With unemployment continuing to hover above 9% officially; unofficially -- including people who have stopped looking for work, and who are doing part-time work it is closer to 17% -- you would think that the focus of everyone in a public position would be on job creation.
But apparently the National Labor Relations Board (NRLB) has other ideas. These include a stealth attempt to resuscitate "card check" union certification.
Despite open boosting by President Obama and many prominent Democrats, card check legislation has never made it to the floor of the Senate for a vote in the two times it was introduced, but it passed the House in 2007. This is because it is a policy that does nothing to make unions more accountable or transparent, and it fundamentally infringes on the rights of employees to a secret ballot.
Recently, the NLRB issued three important rulings that will make it easier for workplaces to unionize. In the first, its members overturned a previous ruling that gave workers the right to ask for a secret ballot vote after an employer's decision to recognize a union based on card check.
In another, the NLRB will allow unions to certify individual departments of a company, rather than requiring it to certify the whole full shop. This means that some people working at the same store could be unionized while others would not be, simply because they work in different areas of the business.
The third ruling will make it harder for employees (or a new owner of a unionized business) to challenge the existence of a union when a company is sold. Now, employees or a new owner will have to wait a "reasonable period" and give the union a "fair chance."
For many union leaders and union activists, the NLRB's moves are welcome news - particularly on card check. What could be wrong with making it easier to organize collectively?
It seems obituaries for the Employee Free Choice Act were premature. The point of that (thankfully) dead legislation was to amend the National Labor Relations Act to eliminate the need for a secret ballot vote before a union was accredited. This would have made unionization easier, but the proposed law was soundly rejected by Congress. It should have ended at that.
A zillion things are wrong with card check -- and you can thank Canada for tipping you off.,. Four of the ten Canadian provinces use a card check regime for union certification, and the harm done is massively documented. The province of Quebec, for example, has a unionization rate of nearly 40%. In America, the rate is close to 12%. Card check harms investment, curtails job creation and increases unemployment.
Small businesses most get hurt the most.. Unlike major corporations, which are much easier to scapegoat as villains, small businesses are the main losers in card check because they have fewer resources to fight off big labor before and after the organizing drive.

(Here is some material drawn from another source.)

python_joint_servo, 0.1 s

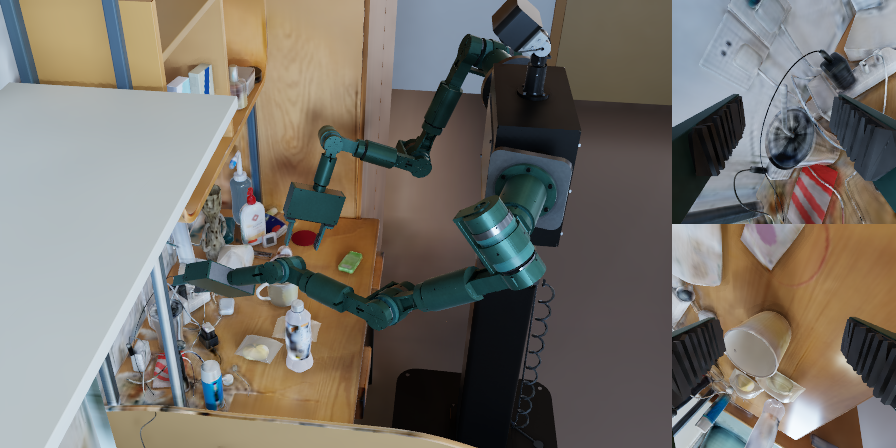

Big corporations have the financial means at their disposal to discourage unionization – including increasing salaries. Small companies do not, and as a result cannot compete.
The most important problem with card check, however is its explicit destruction of individual rights. As explained by John Kline, a Republican Representative from Minnesota: "It is beyond me how one can possibly claim that a system whereby everyone – your employer, your union organizer, and your co-workers - knows exactly how you vote on the issue of unionization gives an employee 'free choice.'"
Workers sometimes sign union authorization cards not because they intend to vote for the union, but to avoid offending the person who asked them to sign; or because, bluntly, they feel coerced. By removing the secret ballot, there is simply no way for employees to protect their privacy and their vote -- human rights that need and deserve to be protected.
The only benefit of card check is to strengthen American unions at a time when they need to be kept at bay. It will not make union representation more accountable to unionized workers, it will not ensure a more effective workplace and it will not make for a better relationship between employers and employees.
The NLRA's resuscitation of card check only means a slower economic recovery, no free choice, no privacy and no workplace justice. This unaccountable, appointed body needs to be reined in.